I answered my questions one day in the fall when I went running for the first time in a couple of months. I set out without earbuds or expectations; I wanted to enjoy the sunny day, the vibrant New England autumn foliage, and breathe in the season’s crisp air. The first mile was slow and unsensational, and my legs protested at having to relearn some long-forgotten task. Things started to feel better during the second mile, and as I neared the third I remembered what I’d been missing. I had missed the rhythm of striding down the road, missed looking behind to admire how much ground I had covered, missed being alone with my thoughts and puzzling over things while my mind reached a different cognitive state due to my increased blood flow, missed the challenge of climbing hills and the satisfaction of conquering them as I reached the crest and eased down the backside. Quite simply, I had forgotten how important running can be for my mental health and general well-being.

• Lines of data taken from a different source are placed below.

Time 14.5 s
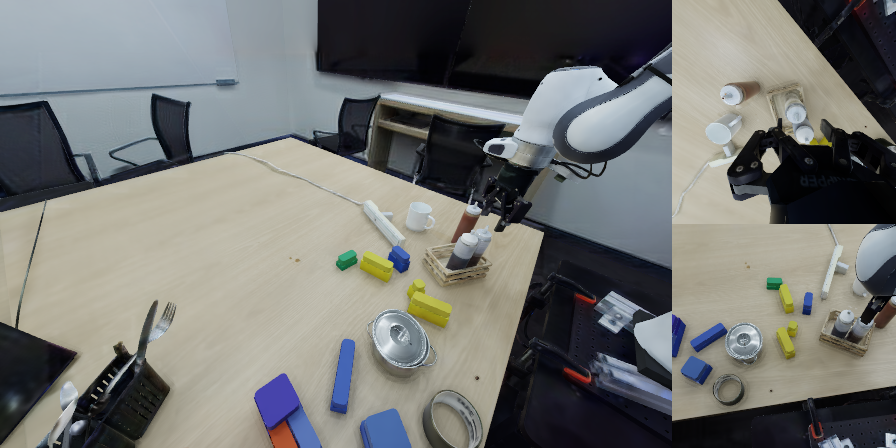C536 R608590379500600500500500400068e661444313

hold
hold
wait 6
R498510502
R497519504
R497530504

2020 was a year of loss. People lost lives, loved ones, income, savings – the list is long. But whether or not you were directly affected by the actual coronavirus, you lost your sense of normalcy. I needed to get some distance from the whole situation to realize the pandemic impacted my lifestyle significantly.

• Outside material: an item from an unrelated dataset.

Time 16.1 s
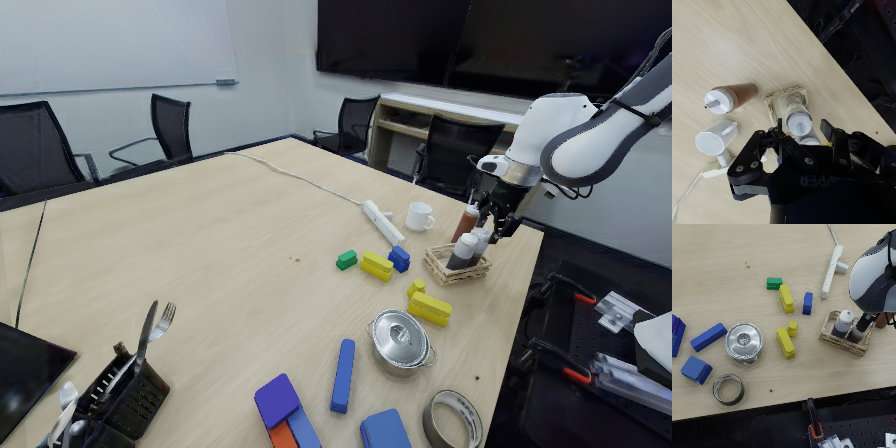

We’ve turned the calendar to 2021 and things are remarkably different. The vaccine is here, and there’s reason to be optimistic even if things will still feel abnormal for a while longer. In 2019 I wrote about how I sought redemption for my lackluster finish in my first marathon the year before. I didn’t have a theme for 2020 – I think everyone was just looking to get by as best they could. In 2021 I’m going to reclaim my sense of normalcy and hit the road more often. I’ve made good on the vow to myself so far, as I’ve already logged more miles during the first quarter of this year than I did in the latter half of last year. There might even be a marathon to gear up for this fall (fingers crossed). I’ll see you out on the road, or wherever it is you try to reclaim your own sense of normalcy.